With a dividend yield of 2.1%, Dell Technologies is another company that has piqued the interest of analysts following an exceptional performance in its fiscal second quarter. The company’s broad-based strength across infrastructure and client segments, coupled with a substantial free cash flow generation, positions it well for enhancing its capital allocation program, according to Evercore analyst Amit Daryanani.

Walmart (WMT)

Last on the list is retail giant Walmart, known for its consistent dividend payouts, marking its 50th consecutive year of dividend increases recently. The company’s balanced strategy focusing on value and convenience has been instrumental in driving traffic gains, both in-store and online. Baird analyst Peter Benedict appreciates Walmart’s robust sales mix and market share gains, which have contributed to its upbeat financial outlook.

How to know a high-dividend stock

Check out their rank within their industry

Most high dividend-paying stocks are leaders within their industries. This puts them in a position to navigate external issues better than their competitors and is also overall more profitable. Lockheed Martin Corporation is an excellent example of a stock that fits well in this category. This is the largest defense company in the United States, which puts it at pole position when it comes to winning defense contracts.

Consider the resilience of their core markets

Besides being industry leaders, high dividend-paying stocks tend to be in markets not badly affected by tough economic times. For instance, defense companies are not affected despite the ongoing high inflation that has hit consumer purchasing power and impacted corporate profits. That’s because they operate in a sector where governments are their biggest customers. With the increased global volatility, such stocks will likely keep doing well. Similarly, companies that produce essential drugs, such as Merck & Company, tend to do well in uncertain times and pay dividends.

Looking To The Future

However, even when investing in high-dividend stocks, it is crucial to understand that these stocks are not a holy grail to investing. While resilient, they can easily underperform the market if market conditions change and investors seek more risk.

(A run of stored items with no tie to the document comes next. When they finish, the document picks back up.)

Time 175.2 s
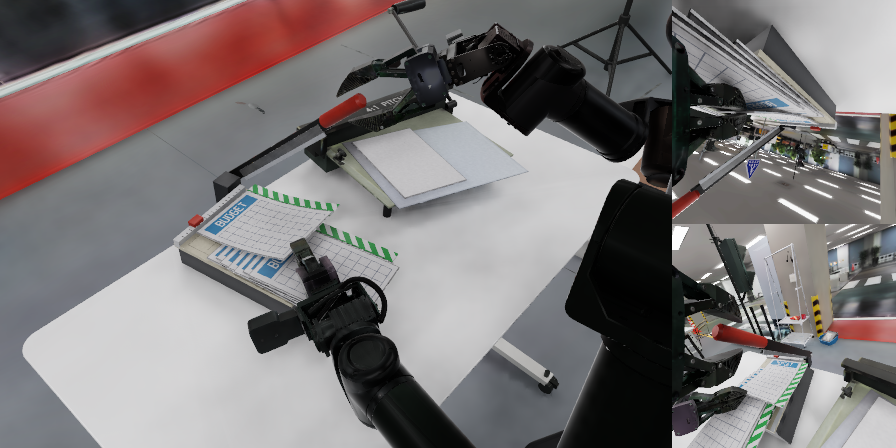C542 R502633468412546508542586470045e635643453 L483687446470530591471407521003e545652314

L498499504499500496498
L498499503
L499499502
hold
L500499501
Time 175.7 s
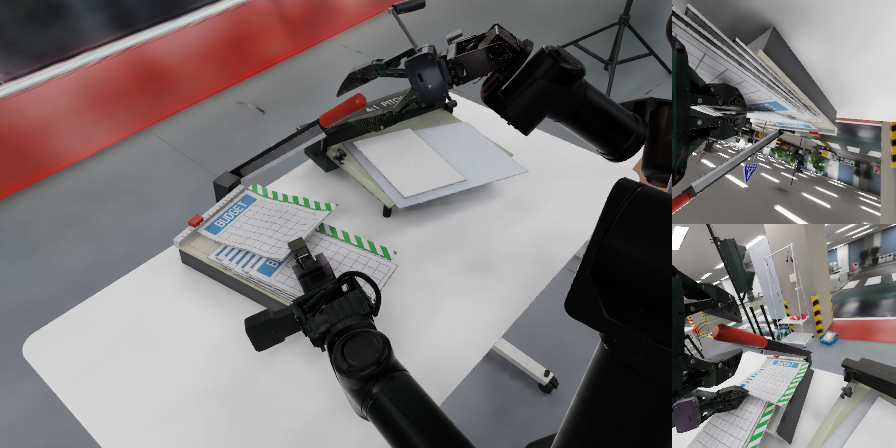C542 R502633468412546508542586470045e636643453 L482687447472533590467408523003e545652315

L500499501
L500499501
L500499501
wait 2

When investing in high-dividend stocks at the moment, one of the most important factors to keep an eye on is the posturing of the Federal Reserve on interest rates. If the Federal Reserve announces that it has reached the end of its rate hike cycle, the odds are that money will start flowing into the stock markets. This was most evident in the first week of September 2023 when stocks rallied in hopes that the interest rate hikes were ending, only to drop due to the spike in oil prices. Once the Fed completes the current cycle, investors will see more benefit in investing in high-risk growth stocks, especially in the tech world, and this could see blue chips that fall in the high dividend category tend to slow down.

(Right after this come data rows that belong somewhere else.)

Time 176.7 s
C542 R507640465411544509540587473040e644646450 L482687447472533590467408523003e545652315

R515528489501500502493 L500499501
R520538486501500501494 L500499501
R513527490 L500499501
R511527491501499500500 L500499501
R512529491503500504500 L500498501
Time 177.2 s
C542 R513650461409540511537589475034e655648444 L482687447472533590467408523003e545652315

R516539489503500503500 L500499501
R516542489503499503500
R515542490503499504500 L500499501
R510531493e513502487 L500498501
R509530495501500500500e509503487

To deal with this risk, the best option would be to diversify. Diversifying in this context means combining high-dividend and growth stocks in a portfolio. This comes at a risk though, as it means one has to start stock picking. While some investors are pretty good at picking stocks, savvy investors like Warren Buffet increasingly advise the average investor to consider low-cost ETFs. For instance, an investment in the S&P 500 gives an investor exposure to a broad basket of some of the largest corporations in the world, which reduces the risk of a portfolio underperforming if a particular stock does not turn out as expected. Similarly, the Dow Jones gives broad exposure to some of the US’s largest industrial and technology companies.

Recap

In conclusion, the spotlight from Wall Street on high-performing dividend stocks underscores a strategic investment move amidst the current market volatility spurred by the Federal Reserve’s hawkish stance. Companies like Verizon Communications, Medtronic, and Walmart offer a semblance of financial stability with consistent dividend payouts, particularly appealing in uncertain economic climates. However, with potential changes in market conditions and the Fed’s interest rate policies, diversification—possibly through a mix of high-dividend and growth stocks or considering low-cost ETFs—emerges as a prudent approach to mitigate risks and navigate the financial markets effectively.